Related-Key Rectangle Attacks on Round-Reduced TWINE
摘要
TWINE, a lightweight block cipher based on the Generalized Feistel Structure, was proposed by Suzaki et al. in SAC 2012. Since TWINE was proposed, its security has attracted considerable attention. However, to the best of our knowledge, no prior work has been published on related-key rectangle attacks against TWINE. Therefore, in this paper, we provide a comprehensive security evaluation of TWINE in the context of such attacks. Our approach focuses on the construction of key-recovery-friendly related-key boomerang distinguisher. Building upon the method of searching single-key boomerang distinguishers proposed by Hadipour et al., we model the precise differential characteristics (rather than the truncated differential characteristics) over the \(r_0\) and \(r_1\) rounds.

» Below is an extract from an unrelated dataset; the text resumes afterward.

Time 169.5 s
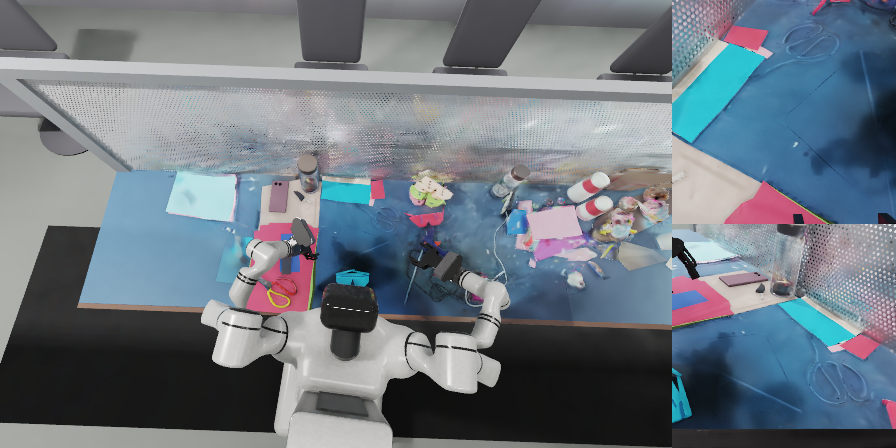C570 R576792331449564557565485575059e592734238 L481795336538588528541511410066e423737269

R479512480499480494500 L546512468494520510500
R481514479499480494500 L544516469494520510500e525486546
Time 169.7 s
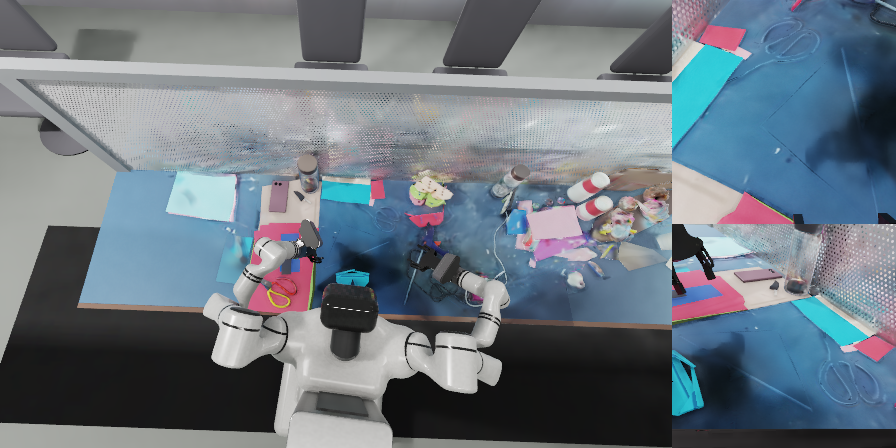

Additionally, we model the propagation of both precise and truncated differential characteristics for the round function and key schedule and constrain the number of active S-boxes in the input and output of the boomerang distinguishers. As a result, we present the longest-known distinguishers for both TWINE-80 and TWINE-128. Using these distinguishers, we perform related-key rectangle attacks that improve upon previous results. Specifically, leveraging a 21-round boomerang distinguisher, we successfully mount a 25-round related-key rectangle attack on TWINE-80, improving upon the previous attack by one round. For TWINE-128, we conduct a 28-round related-key rectangle attack using a 23-round boomerang distinguisher, significantly reducing the time complexity required for the attack.